H&O  What are the challenges in developing new agents alone or in combination to target cell surface antigens?

AJA  The first challenge is finding an adequate biomarker, one that has both analytic and clinical validity. Treating all patients who have prostate cancer with the same cell surface–targeting strategy likely will not succeed. For example, GPC3 is expressed in only one-third of NEPC cases, and PSMA-dim/-low disease does not respond well to PSMA-targeted radioligand therapies. Some markers, like CD46, are more common, but others may appear in only a minority of cells or patients. We need PET-based imaging or tissue-based biomarkers, like DLL3 immunohistochemistry or DLL3 PET, to select the patients most likely to benefit. We have seen this with the phase 1 data reported by Dr Rahul Aggarwal at the 2024 American Society of Clinical Oncology Annual Meeting, in which the DLL3-bispecific antibody agent tarlatamab (Imdelltra, Amgen) demonstrated encouraging antitumor activity in patients with DLL3-expressing NEPC, but not in all comers.4 Responses to treatments such as tarlatamab are not as robust in NEPC as they are in small cell lung cancer, however, because NEPC is more heterogeneous and likely requires more biomarkers. Developing combination strategies to anticipate heterogeneity and resistance will improve success rates.

H&O  What steps should be taken to ensure the appropriate use of biomarkers?

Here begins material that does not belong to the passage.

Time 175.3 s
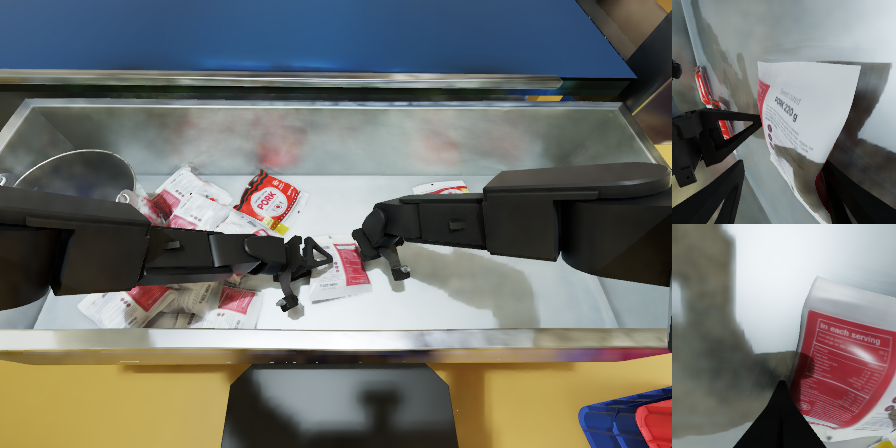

AJA  Biomarker development needs to be intentional from the start because biomarkers must go through phases 1, 2, and 3 as a companion diagnostic, in line with drug development. Biomarkers should be an integral part of the studies submitted for FDA approval to optimize dosing and patient benefit while minimizing toxicity and exposure to potentially harmful therapies in patients for whom treatment will be ineffective. 

Disclosures

Dr Armstrong has consulting or advising relationships with Astellas, Pfizer, Bayer, Janssen, Bristol Myers Squibb, AstraZeneca, Merck, Forma Therapeutics, Celgene, Myovant Sciences, Exelixis, GoodRx, Novartis, Medscape, MJH Life Sciences, and Telix Pharmaceuticals; and has received research support (to institution) from the National Institutes of Health/National Cancer Institute, the Prostate Cancer Foundation, Movember, the US Department of Defense, Astellas, Pfizer, Bayer, Janssen, Bristol Myers Squibb, AstraZeneca, Merck, Pathos Therapeutics, Celgene, Amgen, and Novartis. 

References

Sartor O, de Bono J, Chi KN, et al; VISION Investigators. Lutetium-177-PSMA-617 for metastatic castration-resistant prostate cancer. N Engl J Med. 2021;385(12):1091-1103. 

Kelly WK, Danila DC, Lin CC, et al. Xaluritamig, a STEAP1 × CD3 XmAb 2+1 immune therapy for metastatic castration-resistant prostate cancer: results from dose exploration in a first-in-human study. Cancer Discov. 2024;14(1):76-89. 

Morris MJ, Wong JY, Nordquist L, et al. A phase 1 study of JNJ-69086420 (JNJ-6420), an actinium-225 (225Ac) -labeled antibody targeting human kallikrein 2 (hK2), for metastatic castration-resistant prostate cancer (mCRPC) [ASCO abstract 5010]. J Clin Oncol. 2024;42(16)(suppl). 

Aggarwal RR, Rottey S, Bernard-Tessier A, et al. Phase 1b study of tarlatamab in de novo or treatment-emergent neuroendocrine prostate cancer (NEPC) [ASCO abstract 5012]. J Clin Oncol. 2024;42(16)(suppl).